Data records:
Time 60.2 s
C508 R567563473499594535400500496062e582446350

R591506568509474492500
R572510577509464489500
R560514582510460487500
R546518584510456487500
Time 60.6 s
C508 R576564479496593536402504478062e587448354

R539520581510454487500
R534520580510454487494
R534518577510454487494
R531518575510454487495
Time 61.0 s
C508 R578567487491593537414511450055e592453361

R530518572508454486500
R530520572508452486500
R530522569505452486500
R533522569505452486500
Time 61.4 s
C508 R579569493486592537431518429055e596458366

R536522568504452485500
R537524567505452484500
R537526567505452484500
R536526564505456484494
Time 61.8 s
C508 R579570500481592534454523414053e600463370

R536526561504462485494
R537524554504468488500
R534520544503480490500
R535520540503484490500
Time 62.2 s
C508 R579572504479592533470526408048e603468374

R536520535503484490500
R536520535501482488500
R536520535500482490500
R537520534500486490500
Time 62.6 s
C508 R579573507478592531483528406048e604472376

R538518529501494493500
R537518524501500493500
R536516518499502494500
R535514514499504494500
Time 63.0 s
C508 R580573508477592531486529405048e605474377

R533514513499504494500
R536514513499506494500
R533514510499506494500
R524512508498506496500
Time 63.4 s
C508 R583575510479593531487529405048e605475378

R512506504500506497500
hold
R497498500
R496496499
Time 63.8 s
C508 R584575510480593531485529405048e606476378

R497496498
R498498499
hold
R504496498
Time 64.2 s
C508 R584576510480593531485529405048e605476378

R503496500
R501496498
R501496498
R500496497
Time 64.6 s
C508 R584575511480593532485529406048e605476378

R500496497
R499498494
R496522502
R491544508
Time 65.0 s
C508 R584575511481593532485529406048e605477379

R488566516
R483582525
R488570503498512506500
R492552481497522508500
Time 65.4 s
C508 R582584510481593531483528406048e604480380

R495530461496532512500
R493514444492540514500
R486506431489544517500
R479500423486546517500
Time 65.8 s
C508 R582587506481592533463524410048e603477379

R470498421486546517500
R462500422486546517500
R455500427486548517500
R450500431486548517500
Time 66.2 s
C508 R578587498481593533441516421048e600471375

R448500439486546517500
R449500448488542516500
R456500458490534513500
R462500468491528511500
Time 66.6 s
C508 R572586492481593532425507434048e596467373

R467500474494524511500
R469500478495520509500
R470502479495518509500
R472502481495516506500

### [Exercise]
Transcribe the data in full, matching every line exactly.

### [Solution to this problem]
Time 60.2 s
C508 R567563473499594535400500496062e582446350

R591506568509474492500
R572510577509464489500
R560514582510460487500
R546518584510456487500
Time 60.6 s
C508 R576564479496593536402504478062e587448354

R539520581510454487500
R534520580510454487494
R534518577510454487494
R531518575510454487495
Time 61.0 s
C508 R578567487491593537414511450055e592453361

R530518572508454486500
R530520572508452486500
R530522569505452486500
R533522569505452486500
Time 61.4 s
C508 R579569493486592537431518429055e596458366

R536522568504452485500
R537524567505452484500
R537526567505452484500
R536526564505456484494
Time 61.8 s
C508 R579570500481592534454523414053e600463370

R536526561504462485494
R537524554504468488500
R534520544503480490500
R535520540503484490500
Time 62.2 s
C508 R579572504479592533470526408048e603468374

R536520535503484490500
R536520535501482488500
R536520535500482490500
R537520534500486490500
Time 62.6 s
C508 R579573507478592531483528406048e604472376

R538518529501494493500
R537518524501500493500
R536516518499502494500
R535514514499504494500
Time 63.0 s
C508 R580573508477592531486529405048e605474377

R533514513499504494500
R536514513499506494500
R533514510499506494500
R524512508498506496500
Time 63.4 s
C508 R583575510479593531487529405048e605475378

R512506504500506497500
hold
R497498500
R496496499
Time 63.8 s
C508 R584575510480593531485529405048e606476378

R497496498
R498498499
hold
R504496498
Time 64.2 s
C508 R584576510480593531485529405048e605476378

R503496500
R501496498
R501496498
R500496497
Time 64.6 s
C508 R584575511480593532485529406048e605476378

R500496497
R499498494
R496522502
R491544508
Time 65.0 s
C508 R584575511481593532485529406048e605477379

R488566516
R483582525
R488570503498512506500
R492552481497522508500
Time 65.4 s
C508 R582584510481593531483528406048e604480380

R495530461496532512500
R493514444492540514500
R486506431489544517500
R479500423486546517500
Time 65.8 s
C508 R582587506481592533463524410048e603477379

R470498421486546517500
R462500422486546517500
R455500427486548517500
R450500431486548517500
Time 66.2 s
C508 R578587498481593533441516421048e600471375

R448500439486546517500
R449500448488542516500
R456500458490534513500
R462500468491528511500
Time 66.6 s
C508 R572586492481593532425507434048e596467373

R467500474494524511500
R469500478495520509500
R470502479495518509500
R472502481495516506500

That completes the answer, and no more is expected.